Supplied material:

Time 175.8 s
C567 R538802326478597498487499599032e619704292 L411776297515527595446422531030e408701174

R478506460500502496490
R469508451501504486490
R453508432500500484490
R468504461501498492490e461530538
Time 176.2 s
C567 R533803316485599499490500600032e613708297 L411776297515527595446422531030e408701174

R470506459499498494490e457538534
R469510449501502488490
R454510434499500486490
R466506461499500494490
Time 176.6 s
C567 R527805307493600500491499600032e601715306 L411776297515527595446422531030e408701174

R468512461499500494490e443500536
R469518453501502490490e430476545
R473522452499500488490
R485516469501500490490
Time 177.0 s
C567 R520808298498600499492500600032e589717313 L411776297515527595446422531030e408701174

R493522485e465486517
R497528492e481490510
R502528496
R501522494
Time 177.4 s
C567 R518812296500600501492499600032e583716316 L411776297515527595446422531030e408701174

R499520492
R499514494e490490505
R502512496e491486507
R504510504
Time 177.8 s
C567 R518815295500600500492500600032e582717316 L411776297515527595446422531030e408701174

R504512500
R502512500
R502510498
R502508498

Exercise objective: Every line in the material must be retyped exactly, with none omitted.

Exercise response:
Time 175.8 s
C567 R538802326478597498487499599032e619704292 L411776297515527595446422531030e408701174

R478506460500502496490
R469508451501504486490
R453508432500500484490
R468504461501498492490e461530538
Time 176.2 s
C567 R533803316485599499490500600032e613708297 L411776297515527595446422531030e408701174

R470506459499498494490e457538534
R469510449501502488490
R454510434499500486490
R466506461499500494490
Time 176.6 s
C567 R527805307493600500491499600032e601715306 L411776297515527595446422531030e408701174

R468512461499500494490e443500536
R469518453501502490490e430476545
R473522452499500488490
R485516469501500490490
Time 177.0 s
C567 R520808298498600499492500600032e589717313 L411776297515527595446422531030e408701174

R493522485e465486517
R497528492e481490510
R502528496
R501522494
Time 177.4 s
C567 R518812296500600501492499600032e583716316 L411776297515527595446422531030e408701174

R499520492
R499514494e490490505
R502512496e491486507
R504510504
Time 177.8 s
C567 R518815295500600500492500600032e582717316 L411776297515527595446422531030e408701174

R504512500
R502512500
R502510498
R502508498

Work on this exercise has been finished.